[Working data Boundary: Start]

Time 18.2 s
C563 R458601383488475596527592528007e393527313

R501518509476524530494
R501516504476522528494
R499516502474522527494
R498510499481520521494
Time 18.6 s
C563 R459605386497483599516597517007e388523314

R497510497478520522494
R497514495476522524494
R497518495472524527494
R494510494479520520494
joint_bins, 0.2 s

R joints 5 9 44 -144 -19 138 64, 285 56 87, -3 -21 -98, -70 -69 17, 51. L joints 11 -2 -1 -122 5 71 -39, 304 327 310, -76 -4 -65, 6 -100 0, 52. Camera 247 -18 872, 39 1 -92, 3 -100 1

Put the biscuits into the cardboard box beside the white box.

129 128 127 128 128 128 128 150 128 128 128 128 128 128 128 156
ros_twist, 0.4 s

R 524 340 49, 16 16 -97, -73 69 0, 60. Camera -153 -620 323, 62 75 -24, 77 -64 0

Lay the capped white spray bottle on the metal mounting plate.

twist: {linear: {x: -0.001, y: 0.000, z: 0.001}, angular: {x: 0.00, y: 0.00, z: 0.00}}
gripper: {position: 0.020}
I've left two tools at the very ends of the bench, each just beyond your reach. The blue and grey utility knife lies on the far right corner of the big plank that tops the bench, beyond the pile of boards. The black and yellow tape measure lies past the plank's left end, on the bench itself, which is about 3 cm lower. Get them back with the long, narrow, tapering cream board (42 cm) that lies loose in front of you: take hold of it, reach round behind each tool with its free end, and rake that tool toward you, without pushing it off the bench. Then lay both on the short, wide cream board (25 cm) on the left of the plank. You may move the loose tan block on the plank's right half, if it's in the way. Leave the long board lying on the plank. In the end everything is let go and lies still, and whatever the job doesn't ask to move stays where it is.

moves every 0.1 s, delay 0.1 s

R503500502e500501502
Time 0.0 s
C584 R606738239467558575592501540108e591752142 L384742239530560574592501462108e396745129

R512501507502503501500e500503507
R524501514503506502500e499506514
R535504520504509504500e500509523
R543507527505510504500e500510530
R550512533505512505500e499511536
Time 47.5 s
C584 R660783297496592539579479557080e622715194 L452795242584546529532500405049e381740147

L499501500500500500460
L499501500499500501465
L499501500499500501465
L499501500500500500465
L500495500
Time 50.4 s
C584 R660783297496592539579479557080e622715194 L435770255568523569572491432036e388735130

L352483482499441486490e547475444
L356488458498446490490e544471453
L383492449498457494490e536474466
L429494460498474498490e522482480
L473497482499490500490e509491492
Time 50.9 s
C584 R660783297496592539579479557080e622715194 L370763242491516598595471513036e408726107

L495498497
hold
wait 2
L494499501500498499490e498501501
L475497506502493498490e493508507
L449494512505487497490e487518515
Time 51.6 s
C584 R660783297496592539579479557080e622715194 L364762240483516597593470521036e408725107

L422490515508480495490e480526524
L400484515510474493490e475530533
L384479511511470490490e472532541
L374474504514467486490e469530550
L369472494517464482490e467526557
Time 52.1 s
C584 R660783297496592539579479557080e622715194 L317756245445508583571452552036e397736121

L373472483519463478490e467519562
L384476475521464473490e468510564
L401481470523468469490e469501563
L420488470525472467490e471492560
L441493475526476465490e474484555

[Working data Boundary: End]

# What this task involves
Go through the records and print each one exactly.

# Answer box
Time 18.2 s
C563 R458601383488475596527592528007e393527313

R501518509476524530494
R501516504476522528494
R499516502474522527494
R498510499481520521494
Time 18.6 s
C563 R459605386497483599516597517007e388523314

R497510497478520522494
R497514495476522524494
R497518495472524527494
R494510494479520520494
joint_bins, 0.2 s

R joints 5 9 44 -144 -19 138 64, 285 56 87, -3 -21 -98, -70 -69 17, 51. L joints 11 -2 -1 -122 5 71 -39, 304 327 310, -76 -4 -65, 6 -100 0, 52. Camera 247 -18 872, 39 1 -92, 3 -100 1

Put the biscuits into the cardboard box beside the white box.

129 128 127 128 128 128 128 150 128 128 128 128 128 128 128 156
ros_twist, 0.4 s

R 524 340 49, 16 16 -97, -73 69 0, 60. Camera -153 -620 323, 62 75 -24, 77 -64 0

Lay the capped white spray bottle on the metal mounting plate.

twist: {linear: {x: -0.001, y: 0.000, z: 0.001}, angular: {x: 0.00, y: 0.00, z: 0.00}}
gripper: {position: 0.020}
I've left two tools at the very ends of the bench, each just beyond your reach. The blue and grey utility knife lies on the far right corner of the big plank that tops the bench, beyond the pile of boards. The black and yellow tape measure lies past the plank's left end, on the bench itself, which is about 3 cm lower. Get them back with the long, narrow, tapering cream board (42 cm) that lies loose in front of you: take hold of it, reach round behind each tool with its free end, and rake that tool toward you, without pushing it off the bench. Then lay both on the short, wide cream board (25 cm) on the left of the plank. You may move the loose tan block on the plank's right half, if it's in the way. Leave the long board lying on the plank. In the end everything is let go and lies still, and whatever the job doesn't ask to move stays where it is.

moves every 0.1 s, delay 0.1 s

R503500502e500501502
Time 0.0 s
C584 R606738239467558575592501540108e591752142 L384742239530560574592501462108e396745129

R512501507502503501500e500503507
R524501514503506502500e499506514
R535504520504509504500e500509523
R543507527505510504500e500510530
R550512533505512505500e499511536
Time 47.5 s
C584 R660783297496592539579479557080e622715194 L452795242584546529532500405049e381740147

L499501500500500500460
L499501500499500501465
L499501500499500501465
L499501500500500500465
L500495500
Time 50.4 s
C584 R660783297496592539579479557080e622715194 L435770255568523569572491432036e388735130

L352483482499441486490e547475444
L356488458498446490490e544471453
L383492449498457494490e536474466
L429494460498474498490e522482480
L473497482499490500490e509491492
Time 50.9 s
C584 R660783297496592539579479557080e622715194 L370763242491516598595471513036e408726107

L495498497
hold
wait 2
L494499501500498499490e498501501
L475497506502493498490e493508507
L449494512505487497490e487518515
Time 51.6 s
C584 R660783297496592539579479557080e622715194 L364762240483516597593470521036e408725107

L422490515508480495490e480526524
L400484515510474493490e475530533
L384479511511470490490e472532541
L374474504514467486490e469530550
L369472494517464482490e467526557
Time 52.1 s
C584 R660783297496592539579479557080e622715194 L317756245445508583571452552036e397736121

L373472483519463478490e467519562
L384476475521464473490e468510564
L401481470523468469490e469501563
L420488470525472467490e471492560
L441493475526476465490e474484555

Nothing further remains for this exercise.